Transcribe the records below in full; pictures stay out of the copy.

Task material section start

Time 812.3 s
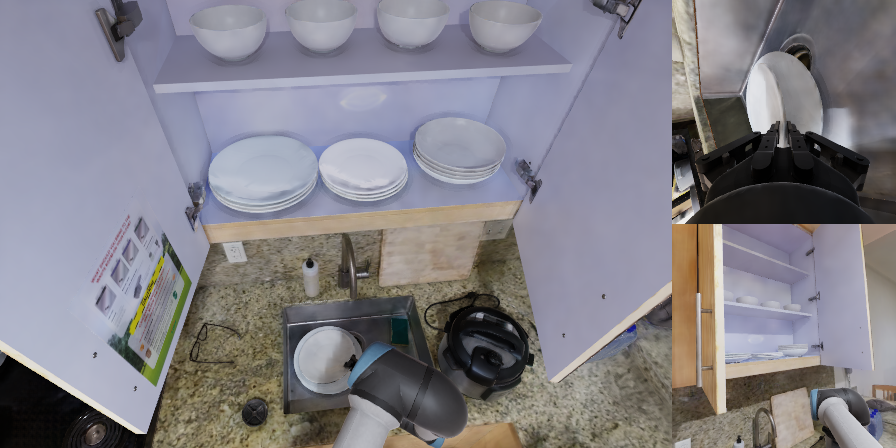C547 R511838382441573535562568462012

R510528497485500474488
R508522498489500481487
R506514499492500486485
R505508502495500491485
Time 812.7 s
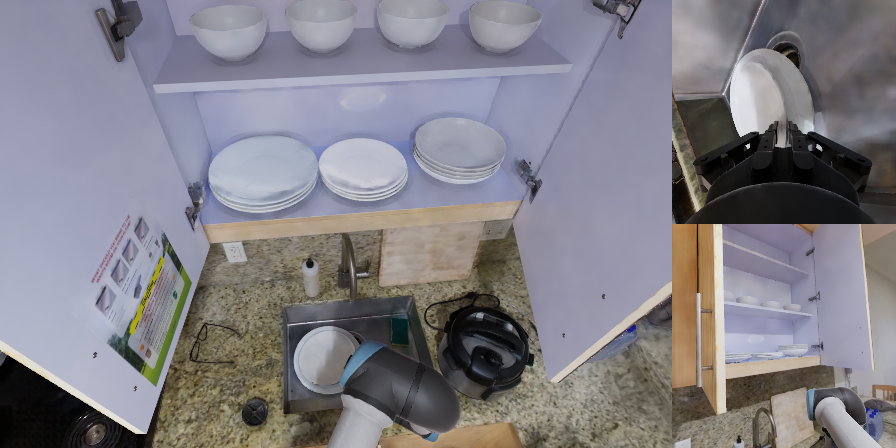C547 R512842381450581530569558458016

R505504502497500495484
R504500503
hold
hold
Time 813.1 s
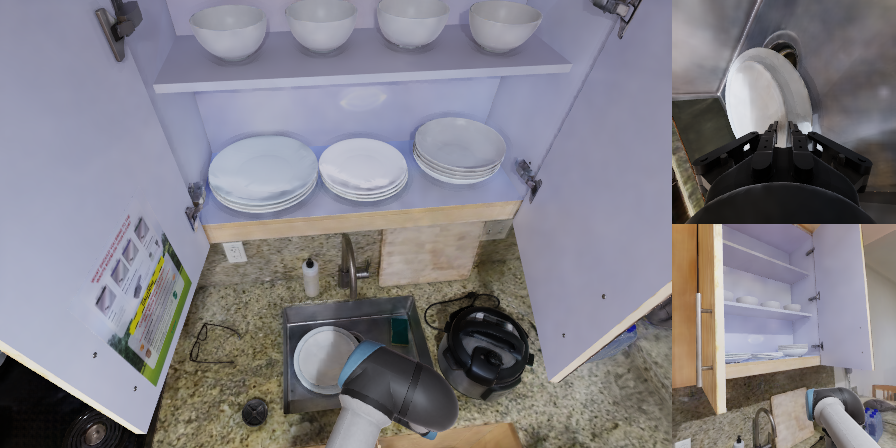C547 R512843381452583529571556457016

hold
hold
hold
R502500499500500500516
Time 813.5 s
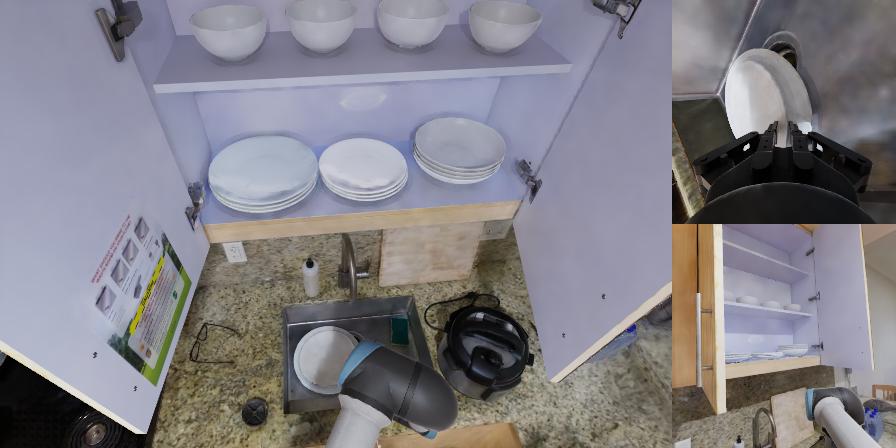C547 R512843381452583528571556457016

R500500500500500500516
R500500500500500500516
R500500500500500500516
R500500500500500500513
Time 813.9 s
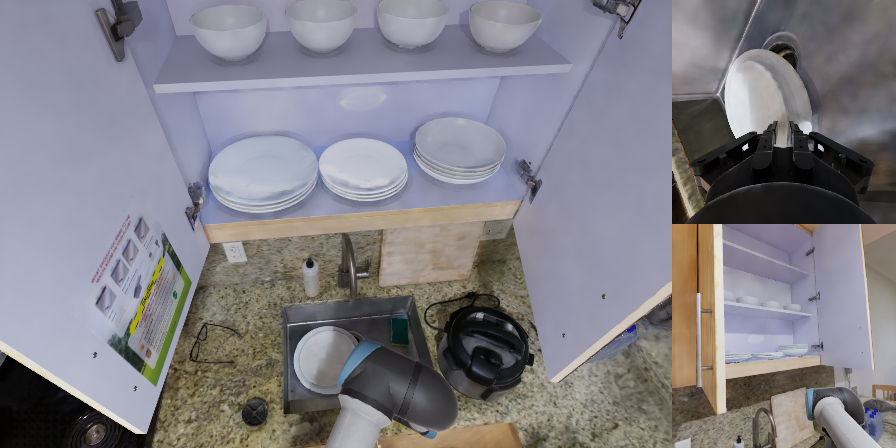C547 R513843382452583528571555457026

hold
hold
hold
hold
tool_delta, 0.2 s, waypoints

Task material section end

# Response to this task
Time 812.3 s
C547 R511838382441573535562568462012

R510528497485500474488
R508522498489500481487
R506514499492500486485
R505508502495500491485
Time 812.7 s
C547 R512842381450581530569558458016

R505504502497500495484
R504500503
hold
hold
Time 813.1 s
C547 R512843381452583529571556457016

hold
hold
hold
R502500499500500500516
Time 813.5 s
C547 R512843381452583528571556457016

R500500500500500500516
R500500500500500500516
R500500500500500500516
R500500500500500500513
Time 813.9 s
C547 R513843382452583528571555457026

hold
hold
hold
hold
tool_delta, 0.2 s, waypoints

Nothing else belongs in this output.